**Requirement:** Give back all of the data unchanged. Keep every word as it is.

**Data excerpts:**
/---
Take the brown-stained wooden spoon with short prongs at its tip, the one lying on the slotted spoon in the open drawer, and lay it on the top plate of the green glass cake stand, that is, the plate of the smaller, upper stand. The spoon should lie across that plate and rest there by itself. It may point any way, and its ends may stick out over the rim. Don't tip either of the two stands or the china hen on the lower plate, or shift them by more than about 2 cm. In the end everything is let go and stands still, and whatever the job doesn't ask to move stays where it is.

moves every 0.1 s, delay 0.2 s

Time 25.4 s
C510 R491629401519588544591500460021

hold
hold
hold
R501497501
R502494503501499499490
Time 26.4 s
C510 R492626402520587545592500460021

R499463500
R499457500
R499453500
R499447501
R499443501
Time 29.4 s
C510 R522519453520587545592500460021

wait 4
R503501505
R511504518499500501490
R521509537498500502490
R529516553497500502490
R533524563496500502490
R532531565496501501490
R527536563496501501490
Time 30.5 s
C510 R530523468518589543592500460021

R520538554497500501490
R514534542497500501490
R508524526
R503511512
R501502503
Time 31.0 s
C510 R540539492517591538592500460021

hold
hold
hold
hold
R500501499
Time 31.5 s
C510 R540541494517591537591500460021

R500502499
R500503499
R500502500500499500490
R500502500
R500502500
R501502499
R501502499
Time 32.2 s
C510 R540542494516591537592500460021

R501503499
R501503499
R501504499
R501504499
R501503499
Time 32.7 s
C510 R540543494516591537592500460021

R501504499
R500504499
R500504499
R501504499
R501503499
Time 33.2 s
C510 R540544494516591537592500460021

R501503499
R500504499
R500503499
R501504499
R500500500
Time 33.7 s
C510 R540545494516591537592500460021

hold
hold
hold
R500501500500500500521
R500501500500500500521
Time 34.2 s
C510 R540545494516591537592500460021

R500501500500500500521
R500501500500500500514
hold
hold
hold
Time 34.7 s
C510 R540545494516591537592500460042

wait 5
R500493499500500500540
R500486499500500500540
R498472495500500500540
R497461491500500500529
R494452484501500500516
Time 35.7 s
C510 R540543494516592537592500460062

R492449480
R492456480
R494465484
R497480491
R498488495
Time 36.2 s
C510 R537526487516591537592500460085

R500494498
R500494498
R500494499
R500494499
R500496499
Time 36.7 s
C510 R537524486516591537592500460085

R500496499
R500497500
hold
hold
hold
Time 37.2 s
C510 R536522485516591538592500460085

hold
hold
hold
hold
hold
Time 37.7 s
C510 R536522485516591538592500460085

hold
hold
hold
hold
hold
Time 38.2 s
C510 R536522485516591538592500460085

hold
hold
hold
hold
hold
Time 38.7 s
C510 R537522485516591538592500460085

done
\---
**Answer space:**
Take the brown-stained wooden spoon with short prongs at its tip, the one lying on the slotted spoon in the open drawer, and lay it on the top plate of the green glass cake stand, that is, the plate of the smaller, upper stand. The spoon should lie across that plate and rest there by itself. It may point any way, and its ends may stick out over the rim. Don't tip either of the two stands or the china hen on the lower plate, or shift them by more than about 2 cm. In the end everything is let go and stands still, and whatever the job doesn't ask to move stays where it is.

moves every 0.1 s, delay 0.2 s

Time 25.4 s
C510 R491629401519588544591500460021

hold
hold
hold
R501497501
R502494503501499499490
Time 26.4 s
C510 R492626402520587545592500460021

R499463500
R499457500
R499453500
R499447501
R499443501
Time 29.4 s
C510 R522519453520587545592500460021

wait 4
R503501505
R511504518499500501490
R521509537498500502490
R529516553497500502490
R533524563496500502490
R532531565496501501490
R527536563496501501490
Time 30.5 s
C510 R530523468518589543592500460021

R520538554497500501490
R514534542497500501490
R508524526
R503511512
R501502503
Time 31.0 s
C510 R540539492517591538592500460021

hold
hold
hold
hold
R500501499
Time 31.5 s
C510 R540541494517591537591500460021

R500502499
R500503499
R500502500500499500490
R500502500
R500502500
R501502499
R501502499
Time 32.2 s
C510 R540542494516591537592500460021

R501503499
R501503499
R501504499
R501504499
R501503499
Time 32.7 s
C510 R540543494516591537592500460021

R501504499
R500504499
R500504499
R501504499
R501503499
Time 33.2 s
C510 R540544494516591537592500460021

R501503499
R500504499
R500503499
R501504499
R500500500
Time 33.7 s
C510 R540545494516591537592500460021

hold
hold
hold
R500501500500500500521
R500501500500500500521
Time 34.2 s
C510 R540545494516591537592500460021

R500501500500500500521
R500501500500500500514
hold
hold
hold
Time 34.7 s
C510 R540545494516591537592500460042

wait 5
R500493499500500500540
R500486499500500500540
R498472495500500500540
R497461491500500500529
R494452484501500500516
Time 35.7 s
C510 R540543494516592537592500460062

R492449480
R492456480
R494465484
R497480491
R498488495
Time 36.2 s
C510 R537526487516591537592500460085

R500494498
R500494498
R500494499
R500494499
R500496499
Time 36.7 s
C510 R537524486516591537592500460085

R500496499
R500497500
hold
hold
hold
Time 37.2 s
C510 R536522485516591538592500460085

hold
hold
hold
hold
hold
Time 37.7 s
C510 R536522485516591538592500460085

hold
hold
hold
hold
hold
Time 38.2 s
C510 R536522485516591538592500460085

hold
hold
hold
hold
hold
Time 38.7 s
C510 R537522485516591538592500460085

done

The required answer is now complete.